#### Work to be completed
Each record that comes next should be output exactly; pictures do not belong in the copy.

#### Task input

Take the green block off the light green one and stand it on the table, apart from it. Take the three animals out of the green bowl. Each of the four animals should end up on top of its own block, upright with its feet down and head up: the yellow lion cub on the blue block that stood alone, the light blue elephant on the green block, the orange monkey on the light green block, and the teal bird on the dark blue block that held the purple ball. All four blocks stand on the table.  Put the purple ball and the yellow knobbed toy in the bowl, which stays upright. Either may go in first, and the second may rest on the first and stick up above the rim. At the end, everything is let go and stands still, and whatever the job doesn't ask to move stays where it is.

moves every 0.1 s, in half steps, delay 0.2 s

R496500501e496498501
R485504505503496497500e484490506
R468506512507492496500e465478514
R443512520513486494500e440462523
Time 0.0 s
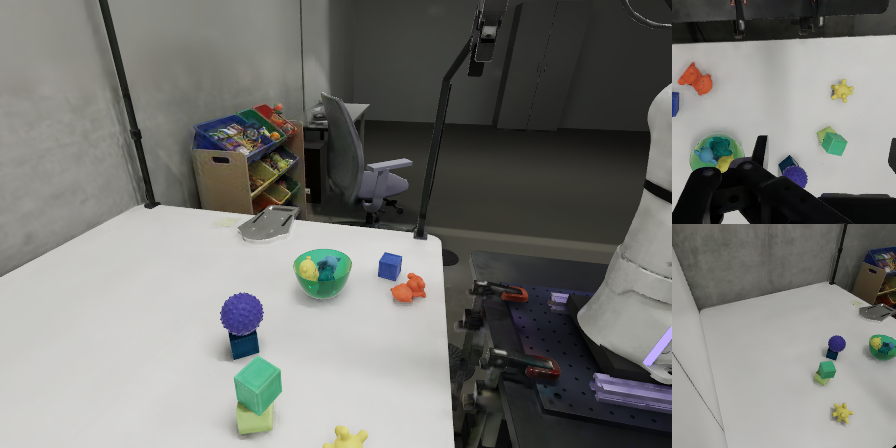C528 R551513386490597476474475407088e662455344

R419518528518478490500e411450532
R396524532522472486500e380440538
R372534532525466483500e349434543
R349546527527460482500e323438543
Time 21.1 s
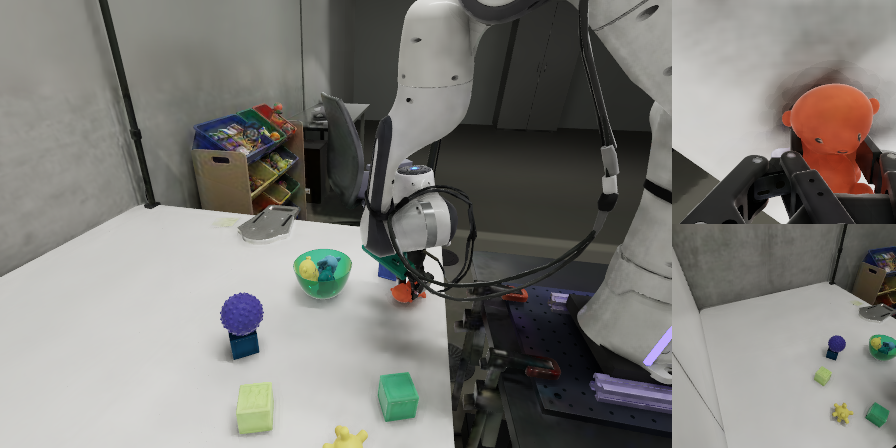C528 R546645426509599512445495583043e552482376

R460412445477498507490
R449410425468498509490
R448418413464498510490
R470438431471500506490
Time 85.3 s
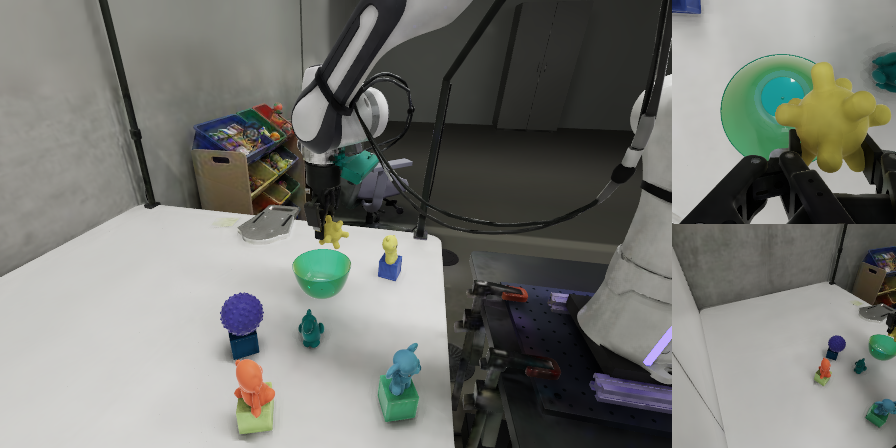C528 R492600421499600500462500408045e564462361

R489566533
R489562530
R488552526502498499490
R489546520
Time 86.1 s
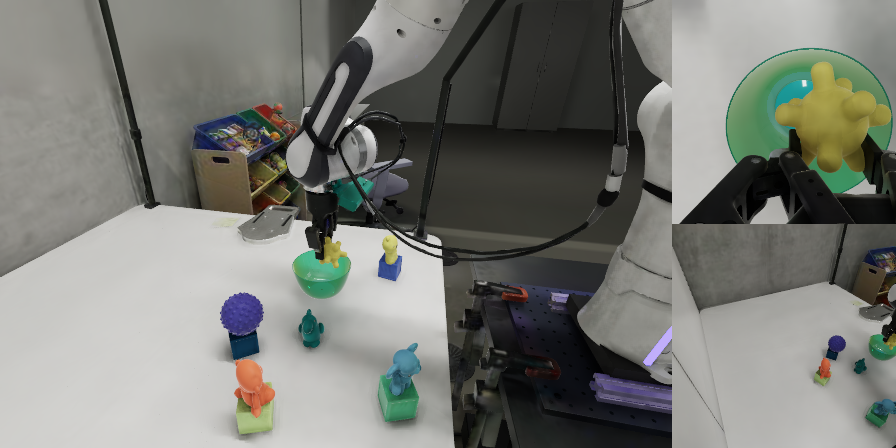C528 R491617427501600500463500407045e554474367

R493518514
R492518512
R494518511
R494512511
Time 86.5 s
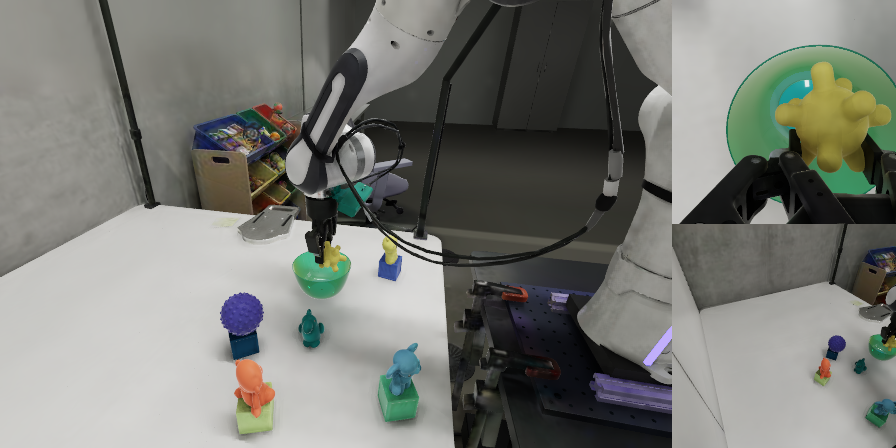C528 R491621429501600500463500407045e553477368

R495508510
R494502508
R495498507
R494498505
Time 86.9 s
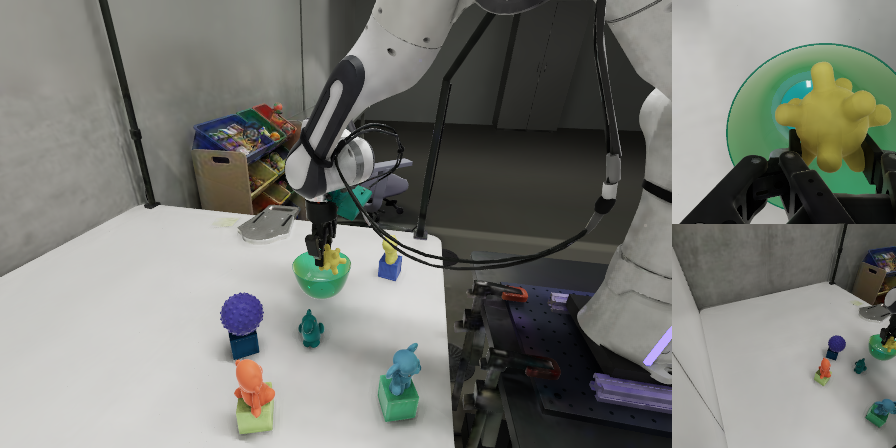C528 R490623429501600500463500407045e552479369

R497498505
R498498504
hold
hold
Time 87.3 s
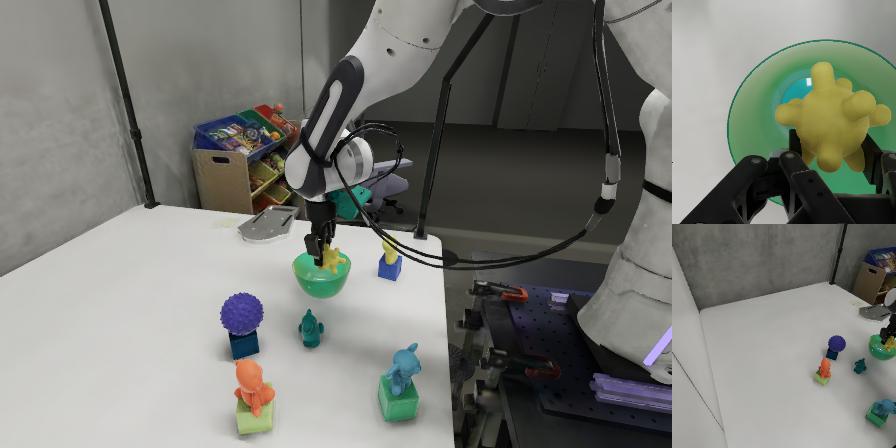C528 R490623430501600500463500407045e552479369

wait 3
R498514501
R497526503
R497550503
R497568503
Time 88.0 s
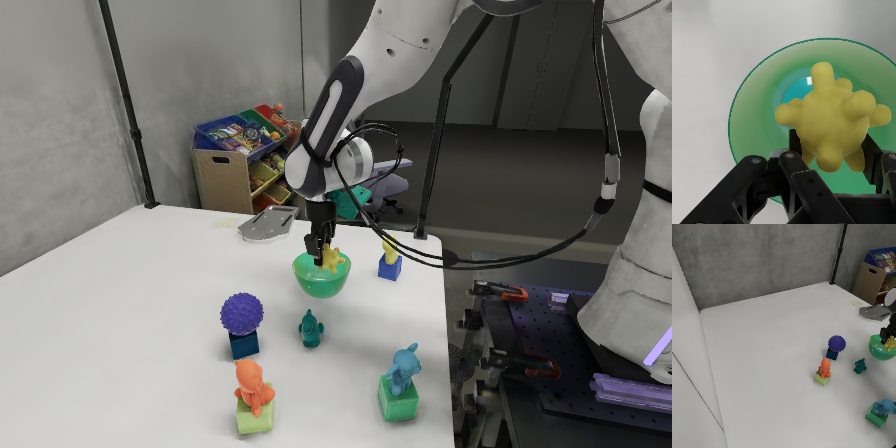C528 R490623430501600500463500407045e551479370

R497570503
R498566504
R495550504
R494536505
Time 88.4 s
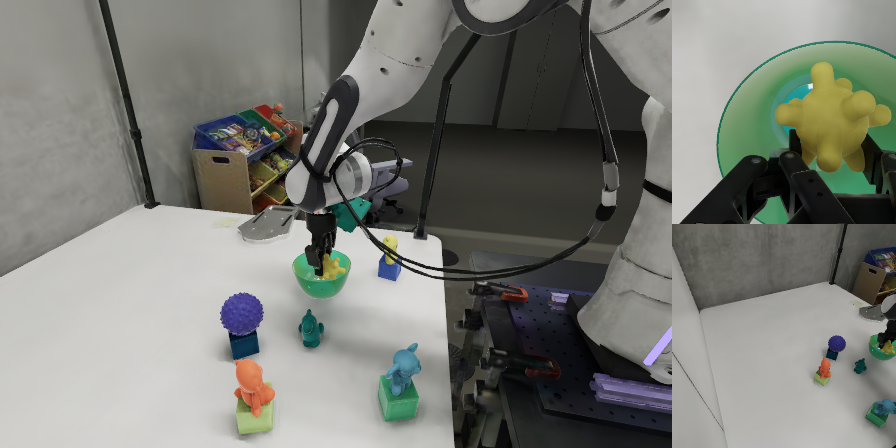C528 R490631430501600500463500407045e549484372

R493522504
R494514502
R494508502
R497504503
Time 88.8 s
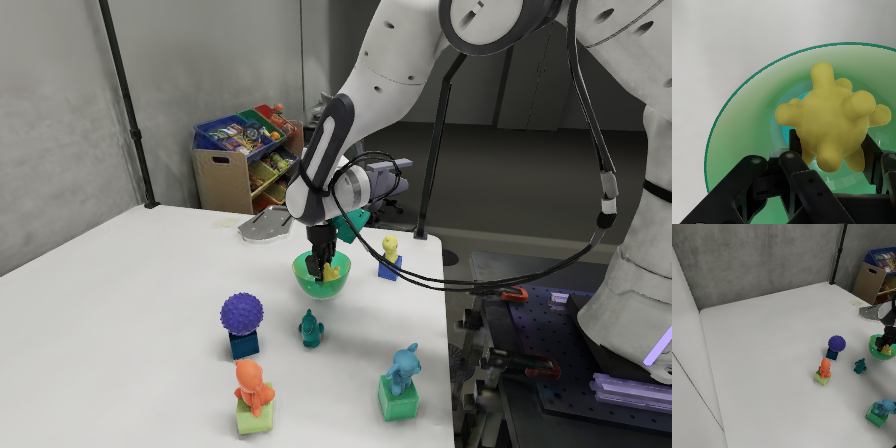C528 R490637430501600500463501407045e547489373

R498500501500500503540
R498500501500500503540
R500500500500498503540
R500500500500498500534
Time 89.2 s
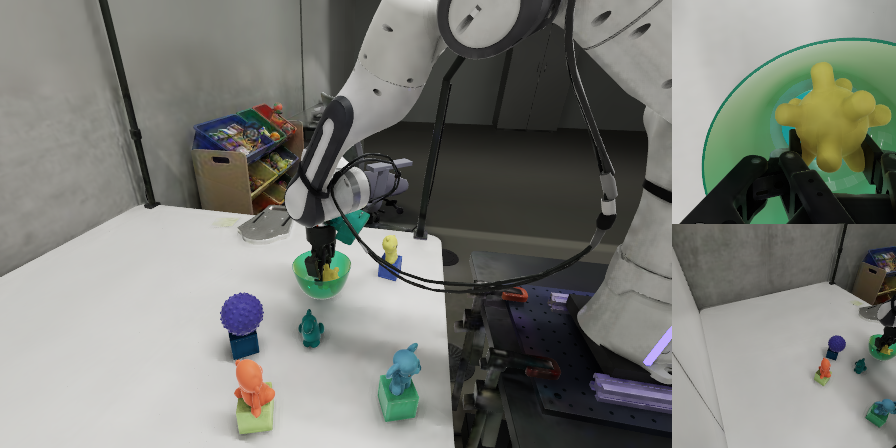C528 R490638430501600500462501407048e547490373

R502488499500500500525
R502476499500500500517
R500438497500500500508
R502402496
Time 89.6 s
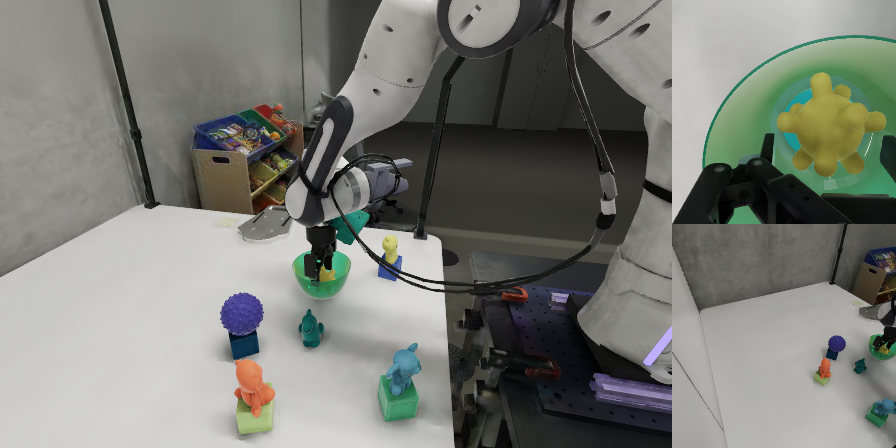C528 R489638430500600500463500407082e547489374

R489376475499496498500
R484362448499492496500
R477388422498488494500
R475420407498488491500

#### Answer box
Take the green block off the light green one and stand it on the table, apart from it. Take the three animals out of the green bowl. Each of the four animals should end up on top of its own block, upright with its feet down and head up: the yellow lion cub on the blue block that stood alone, the light blue elephant on the green block, the orange monkey on the light green block, and the teal bird on the dark blue block that held the purple ball. All four blocks stand on the table.  Put the purple ball and the yellow knobbed toy in the bowl, which stays upright. Either may go in first, and the second may rest on the first and stick up above the rim. At the end, everything is let go and stands still, and whatever the job doesn't ask to move stays where it is.

moves every 0.1 s, in half steps, delay 0.2 s

R496500501e496498501
R485504505503496497500e484490506
R468506512507492496500e465478514
R443512520513486494500e440462523
Time 0.0 s
C528 R551513386490597476474475407088e662455344

R419518528518478490500e411450532
R396524532522472486500e380440538
R372534532525466483500e349434543
R349546527527460482500e323438543
Time 21.1 s
C528 R546645426509599512445495583043e552482376

R460412445477498507490
R449410425468498509490
R448418413464498510490
R470438431471500506490
Time 85.3 s
C528 R492600421499600500462500408045e564462361

R489566533
R489562530
R488552526502498499490
R489546520
Time 86.1 s
C528 R491617427501600500463500407045e554474367

R493518514
R492518512
R494518511
R494512511
Time 86.5 s
C528 R491621429501600500463500407045e553477368

R495508510
R494502508
R495498507
R494498505
Time 86.9 s
C528 R490623429501600500463500407045e552479369

R497498505
R498498504
hold
hold
Time 87.3 s
C528 R490623430501600500463500407045e552479369

wait 3
R498514501
R497526503
R497550503
R497568503
Time 88.0 s
C528 R490623430501600500463500407045e551479370

R497570503
R498566504
R495550504
R494536505
Time 88.4 s
C528 R490631430501600500463500407045e549484372

R493522504
R494514502
R494508502
R497504503
Time 88.8 s
C528 R490637430501600500463501407045e547489373

R498500501500500503540
R498500501500500503540
R500500500500498503540
R500500500500498500534
Time 89.2 s
C528 R490638430501600500462501407048e547490373

R502488499500500500525
R502476499500500500517
R500438497500500500508
R502402496
Time 89.6 s
C528 R489638430500600500463500407082e547489374

R489376475499496498500
R484362448499492496500
R477388422498488494500
R475420407498488491500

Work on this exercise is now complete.